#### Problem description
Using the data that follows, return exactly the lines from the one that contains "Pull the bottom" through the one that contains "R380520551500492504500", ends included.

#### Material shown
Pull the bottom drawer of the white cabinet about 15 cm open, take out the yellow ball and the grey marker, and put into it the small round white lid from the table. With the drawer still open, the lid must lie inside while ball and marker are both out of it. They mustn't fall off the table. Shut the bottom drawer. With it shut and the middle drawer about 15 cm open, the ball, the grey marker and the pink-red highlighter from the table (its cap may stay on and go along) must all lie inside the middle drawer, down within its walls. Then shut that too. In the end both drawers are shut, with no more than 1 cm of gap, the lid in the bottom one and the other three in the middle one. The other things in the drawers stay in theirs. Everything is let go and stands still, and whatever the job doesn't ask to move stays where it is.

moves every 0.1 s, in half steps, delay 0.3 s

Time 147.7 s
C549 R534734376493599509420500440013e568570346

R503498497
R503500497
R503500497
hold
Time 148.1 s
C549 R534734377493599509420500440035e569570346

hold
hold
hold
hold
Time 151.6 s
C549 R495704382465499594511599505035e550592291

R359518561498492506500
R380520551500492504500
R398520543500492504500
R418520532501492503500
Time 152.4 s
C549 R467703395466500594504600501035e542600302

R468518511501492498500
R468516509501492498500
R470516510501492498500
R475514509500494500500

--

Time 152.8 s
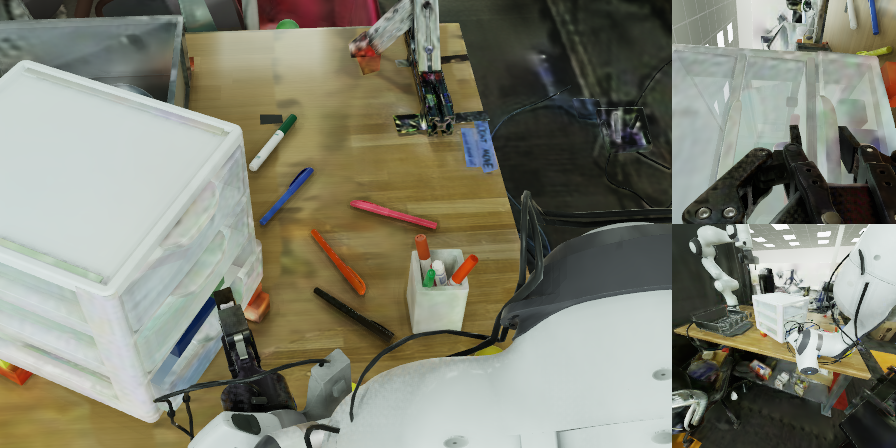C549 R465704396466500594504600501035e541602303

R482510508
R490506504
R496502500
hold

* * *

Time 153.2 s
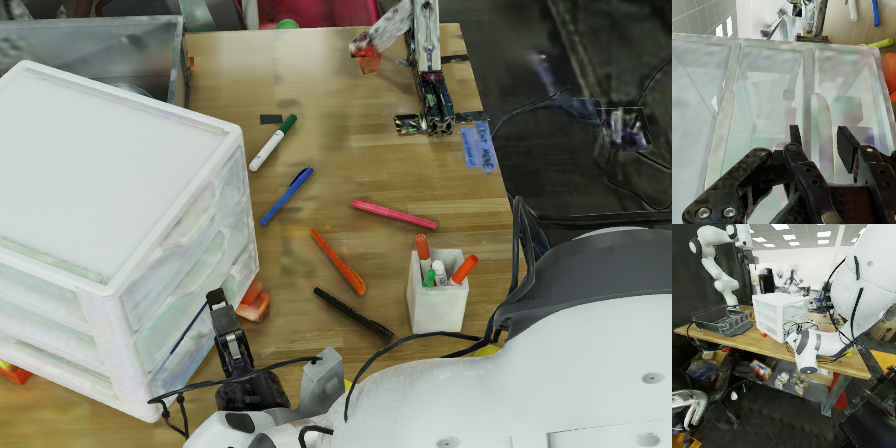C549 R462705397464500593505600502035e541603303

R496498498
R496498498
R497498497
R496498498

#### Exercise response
Pull the bottom drawer of the white cabinet about 15 cm open, take out the yellow ball and the grey marker, and put into it the small round white lid from the table. With the drawer still open, the lid must lie inside while ball and marker are both out of it. They mustn't fall off the table. Shut the bottom drawer. With it shut and the middle drawer about 15 cm open, the ball, the grey marker and the pink-red highlighter from the table (its cap may stay on and go along) must all lie inside the middle drawer, down within its walls. Then shut that too. In the end both drawers are shut, with no more than 1 cm of gap, the lid in the bottom one and the other three in the middle one. The other things in the drawers stay in theirs. Everything is let go and stands still, and whatever the job doesn't ask to move stays where it is.

moves every 0.1 s, in half steps, delay 0.3 s

Time 147.7 s
C549 R534734376493599509420500440013e568570346

R503498497
R503500497
R503500497
hold
Time 148.1 s
C549 R534734377493599509420500440035e569570346

hold
hold
hold
hold
Time 151.6 s
C549 R495704382465499594511599505035e550592291

R359518561498492506500
R380520551500492504500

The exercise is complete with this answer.